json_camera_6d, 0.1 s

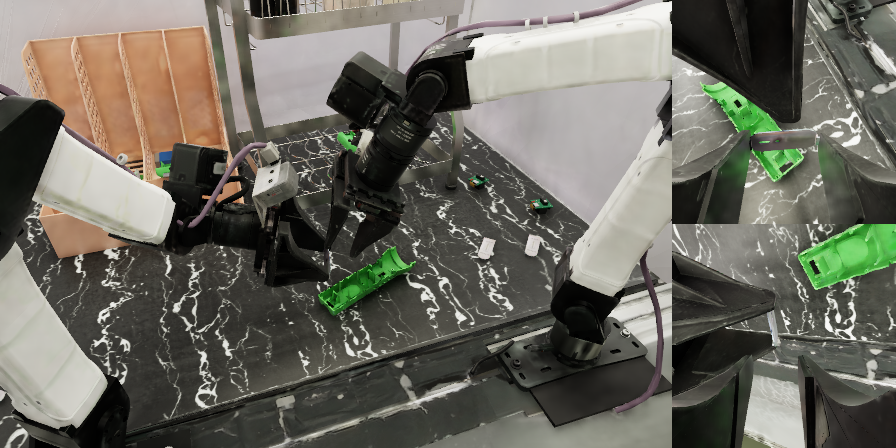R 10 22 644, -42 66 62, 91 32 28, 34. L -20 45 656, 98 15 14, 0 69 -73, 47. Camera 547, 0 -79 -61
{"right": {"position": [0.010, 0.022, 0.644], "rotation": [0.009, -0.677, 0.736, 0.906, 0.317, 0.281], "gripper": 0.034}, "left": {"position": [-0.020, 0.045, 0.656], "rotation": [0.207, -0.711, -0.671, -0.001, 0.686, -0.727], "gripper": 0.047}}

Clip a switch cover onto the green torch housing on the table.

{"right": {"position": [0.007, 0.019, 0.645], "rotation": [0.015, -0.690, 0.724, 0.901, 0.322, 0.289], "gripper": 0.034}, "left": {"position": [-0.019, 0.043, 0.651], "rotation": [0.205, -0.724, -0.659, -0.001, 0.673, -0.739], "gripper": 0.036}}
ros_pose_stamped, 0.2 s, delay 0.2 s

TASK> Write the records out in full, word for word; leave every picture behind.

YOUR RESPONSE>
json_camera_6d, 0.1 s

R 10 22 644, -42 66 62, 91 32 28, 34. L -20 45 656, 98 15 14, 0 69 -73, 47. Camera 547, 0 -79 -61
{"right": {"position": [0.010, 0.022, 0.644], "rotation": [0.009, -0.677, 0.736, 0.906, 0.317, 0.281], "gripper": 0.034}, "left": {"position": [-0.020, 0.045, 0.656], "rotation": [0.207, -0.711, -0.671, -0.001, 0.686, -0.727], "gripper": 0.047}}

Clip a switch cover onto the green torch housing on the table.

{"right": {"position": [0.007, 0.019, 0.645], "rotation": [0.015, -0.690, 0.724, 0.901, 0.322, 0.289], "gripper": 0.034}, "left": {"position": [-0.019, 0.043, 0.651], "rotation": [0.205, -0.724, -0.659, -0.001, 0.673, -0.739], "gripper": 0.036}}
ros_pose_stamped, 0.2 s, delay 0.2 s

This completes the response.